Need for Investment Talent is Driving New Levels of Compensation
Private equity compensation in 2018 will increase again this year while hundreds of billions in “dry powder” still needs to be invested.
ANN ARBOR, MI, December 19, 2017 — The 2018 Private Equity Compensation Report, released today, shows that increased fund raising and billions in funds looking for investments has resulted again this year in increased private equity and venture capital compensation.
Sixty-five percent of professionals reported an increase in cash earnings this year. The average reported cash compensation for private equity and venture capital professionals is $315,000 USD, another increase from the previous year. Private equity and venture capital professionals working in the largest firms continue to out-earn their peers in smaller firms.

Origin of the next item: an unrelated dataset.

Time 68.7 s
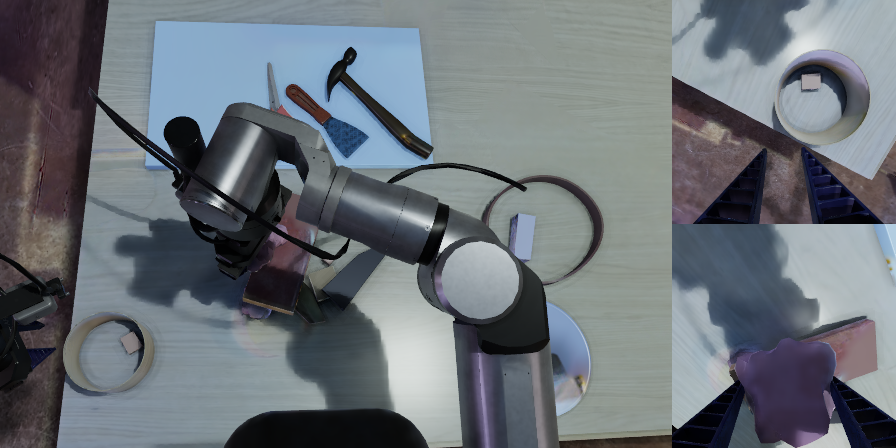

North American dry powder levels are now measured in the hundreds of billions of dollars. The report reveals increased demand for investment talent again this year. “We predicted this trend several years ago based on private equity professionals reporting increases in both base and bonus, despite their funds not producing outstanding returns,” said David Kochanek, Publisher of PrivateEquityCompensation.com
The correlation between bonus pay and firm performance continues to diminish. In 2017, it became apparent that the absence of close correlation is the new normal. In this 2018 report, we see that respondents employed in firms whose performance is down by 1 to 9 percent still forecast an average bonus of $161,000.
For private equity job seekers, the Private Equity Compensation Report 2018 reveals which positions are in demand, what percentage of firms are hiring, and where firms are cutting back – and the career opportunities are increasing across the board. For example, 25 percent of respondents’ firms are hiring in the back office for accounting personnel and 27 percent said they are hiring in operations and portfolio management.
As seen in prior years, when the demand for talent is high, the level of satisfaction with overall compensation is low. Again this year, more than half of respondents described their compensation as unsatisfactory, including some principals, managing directors and senior analysts.
Firms would be wise to tune into their team’s thoughts on compensation levels right now. “Often times, the first indication of a problem is when the employee turns in their 2-week notice and is headed out to join another firm,” Kochanek warns.
About The Report
The 2018 Private Equity and Venture Capital Compensation Report is based on data collected directly from hundreds of private equity and venture capital partners, principals and employees.
The report, in its eleventh year of publication, is widely regarded to be among the most comprehensive benchmarks for private equity and venture capital compensation. It provides independent and impartial data covering a broad range of salary, bonus, carried interest and other compensation related information, sourced directly from professionals working within the industry.
The full report is available for purchase at http://www.PrivateEquityCompensation.com and can be downloaded instantly in PDF format.
About Benchmark Compensation
PrivateEquityCompensation.com is published by Benchmark Compensation. Annually, the firm collects compensation data directly from hundreds of private equity and venture capital partners and employees from firms both large and small.